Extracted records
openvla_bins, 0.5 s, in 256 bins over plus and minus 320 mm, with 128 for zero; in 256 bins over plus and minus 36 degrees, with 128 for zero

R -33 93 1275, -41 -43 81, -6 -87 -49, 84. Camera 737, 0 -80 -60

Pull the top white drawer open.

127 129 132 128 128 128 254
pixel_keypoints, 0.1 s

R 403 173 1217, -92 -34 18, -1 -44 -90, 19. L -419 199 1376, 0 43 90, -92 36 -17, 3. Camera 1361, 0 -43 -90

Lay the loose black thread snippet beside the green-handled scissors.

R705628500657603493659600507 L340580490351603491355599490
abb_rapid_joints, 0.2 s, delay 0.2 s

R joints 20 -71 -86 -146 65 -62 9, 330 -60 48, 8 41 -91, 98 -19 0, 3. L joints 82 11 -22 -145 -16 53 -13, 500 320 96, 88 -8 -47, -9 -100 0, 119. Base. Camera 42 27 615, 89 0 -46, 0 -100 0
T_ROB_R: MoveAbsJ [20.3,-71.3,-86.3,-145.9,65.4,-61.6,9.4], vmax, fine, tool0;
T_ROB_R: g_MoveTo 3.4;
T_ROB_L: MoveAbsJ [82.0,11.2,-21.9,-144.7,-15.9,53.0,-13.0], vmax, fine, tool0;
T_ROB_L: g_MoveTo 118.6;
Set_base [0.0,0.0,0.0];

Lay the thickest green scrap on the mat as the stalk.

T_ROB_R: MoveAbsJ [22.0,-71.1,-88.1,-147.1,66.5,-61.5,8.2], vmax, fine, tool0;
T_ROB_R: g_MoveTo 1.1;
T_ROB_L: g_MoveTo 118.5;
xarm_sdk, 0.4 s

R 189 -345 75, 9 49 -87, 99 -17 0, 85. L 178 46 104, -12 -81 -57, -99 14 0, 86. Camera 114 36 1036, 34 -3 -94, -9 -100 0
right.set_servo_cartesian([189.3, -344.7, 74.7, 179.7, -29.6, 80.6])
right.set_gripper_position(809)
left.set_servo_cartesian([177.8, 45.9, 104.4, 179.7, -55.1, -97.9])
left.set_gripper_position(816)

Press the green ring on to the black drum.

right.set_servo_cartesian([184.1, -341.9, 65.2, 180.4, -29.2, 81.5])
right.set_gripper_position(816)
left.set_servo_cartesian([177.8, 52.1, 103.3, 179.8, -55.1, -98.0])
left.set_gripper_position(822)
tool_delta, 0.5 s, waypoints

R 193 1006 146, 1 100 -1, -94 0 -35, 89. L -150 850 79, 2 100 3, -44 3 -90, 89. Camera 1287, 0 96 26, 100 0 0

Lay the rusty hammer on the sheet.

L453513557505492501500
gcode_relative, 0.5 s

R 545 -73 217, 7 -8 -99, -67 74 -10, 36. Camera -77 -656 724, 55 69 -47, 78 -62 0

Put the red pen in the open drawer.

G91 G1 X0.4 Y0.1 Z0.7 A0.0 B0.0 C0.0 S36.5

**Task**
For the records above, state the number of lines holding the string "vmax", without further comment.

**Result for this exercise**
3